Sejumlah pengurus Aliansi Jurnalis Independen (AJI) Kendari berorasi dan menutup kepala dengan kantong plastik saat aksi solidaritas jurnalis untuk Nurhadi di depan Kantor Kejaksaan Tinggi Kendari, Kendari, Sulawesi Tenggara, Rabu 1 Desember 2021. Aliansi Jurnalis Independen (AJI) Kendari meminta Kejaksaan Tinggi (Kejati) Jawa Timur untuk menuntut seberat-beratnya kepada oknum aparat kepolisian yang melakukan penganiayaan kepada Nurhadi, wartawan harian Tempo. ANTARA FOTO/Jojon
TEMPO.CO, Jakarta - Aliansi Jurnalis Independen menganalisis jumlah kasus kekerasan yang dihimpun selama 2021. Data yang dikumpulkan berasal dari monitoring harian 40 AJI tingkat kota, dari Aceh hingga Papua. Hasil analisis dan monitoring itu dibeberkan dalam catatan akhir tahun AJI di Jakarta, Rabu, 29 Desember 2021.
Menurut data AJI, jumlah kasus kekerasan terhadap jurnalis yang tercatat sejak 1 Januari hingga 25 Desember 2021 mencapai 43 kasus. Jenis kekerasan paling banyak berupa teror dan intimidasi (9 kasus), disusul kekerasan fisik (7 kasus) dan pelarangan liputan (7 kasus).
“AJI juga mencatat masih terjadi serangan digital sebanyak 5 kasus, ancaman 5 kasus dan penuntutan hukum, baik secara pidana maupun perdata, 4 kasus,” kata Sekretaris Jenderal AJI Ika Ningtyas.
Dari sisi pelaku kekerasan, polisi menempati urutan pertama dengan 12 kasus, disusul orang tidak dikenal 10 kasus, aparat pemerintah 8 kasus, warga 4 kasus dan pekerja profesional 3 kasus. Adapun perusahaan, TNI, jaksa dan organisasi kemasyarakatan masing-masing 1 kasus.
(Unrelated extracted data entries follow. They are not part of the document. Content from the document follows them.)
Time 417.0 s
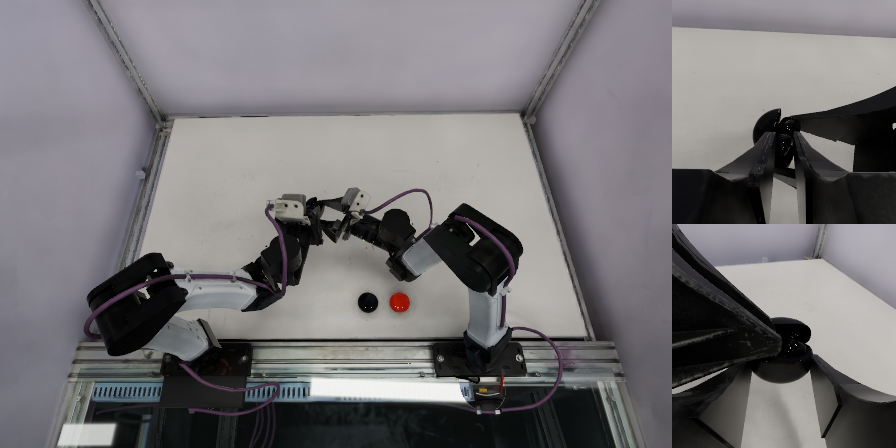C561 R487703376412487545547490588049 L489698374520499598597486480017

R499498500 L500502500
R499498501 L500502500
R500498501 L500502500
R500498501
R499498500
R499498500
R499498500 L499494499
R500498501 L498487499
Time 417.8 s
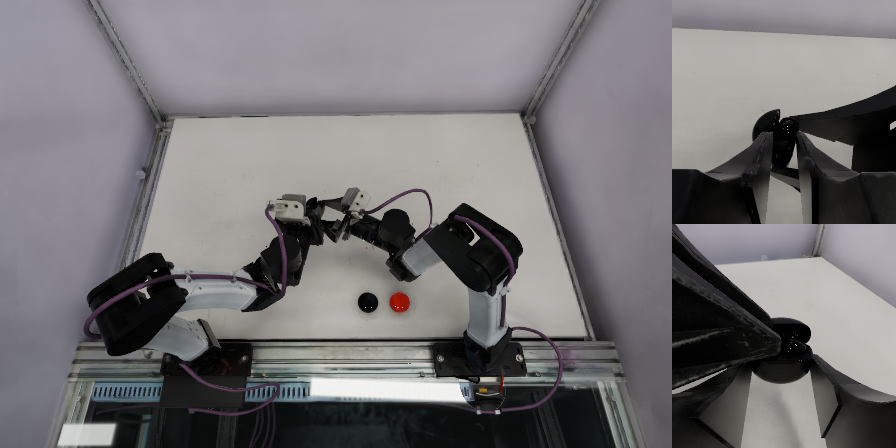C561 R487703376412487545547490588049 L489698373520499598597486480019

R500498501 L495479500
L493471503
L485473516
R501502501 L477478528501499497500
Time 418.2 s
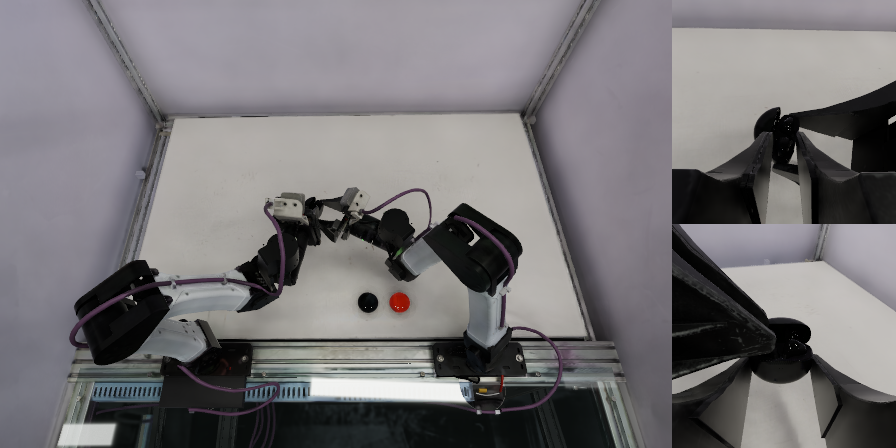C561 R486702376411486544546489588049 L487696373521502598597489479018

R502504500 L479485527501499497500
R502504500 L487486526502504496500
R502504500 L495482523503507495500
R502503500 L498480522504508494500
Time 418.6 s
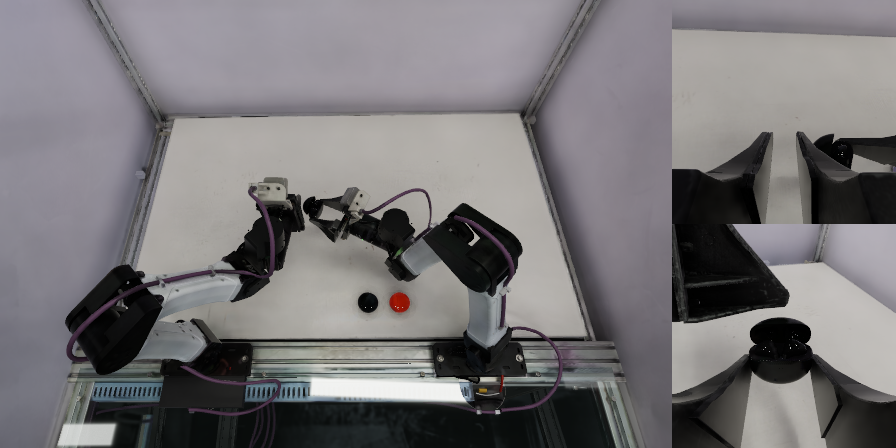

Dilihat dari sebaran wilayahnya, kasus kekerasan terbanyak terjadi di Provinsi Sumatera Utara dengan 5 kasus, disusul DKI Jakarta (4 kasus) dan Provinsi Lampung (3 kasus). Sisanya terjadi di Sulawesi Tengah, Sulawesi Tenggara, Sulawesi Barat dan Jawa Timur, masing-masing 3 kasus. “Salah satu kasus yang menjadi perhatian adalah penganiayaan yang dialami jurnalis Tempo di Surabaya, Nurhadi pada 27 Maret 2021,” ujar Ika.
AJI pun mendesakkan sepuluh butir rekomendasi. Di antaranya meminta Presiden dan Kapolri mereformasi organisasi Polri karena personelnya selalu menjadi aktor dominan dalam kasus-kasus kekerasan pada jurnalis. AJI juga mendesak pemerintah dan DPR menghapus pasal-pasal bermasalah yang mengancam kebebasan pers dalam RUU ITE.
Selain itu, AJI meminta Dewan Pers agar memperkuat nota kesepahaman dengan lembaga-lembaga penegak hukum. Sebab, produk yang oleh Dewan Pers telah dinyatakan sebagai karya jurnalistik pada prakteknya masih diproses pidana oleh aparat hukum.
AJI juga mewajibkan perusahaan media bertanggung jawab atas keselamatan dan kesehatan pekerja media sesuai perundang-undangan, termasuk memberikan pendampingan kepada jurnalisnya yang menjadi korban kekerasan.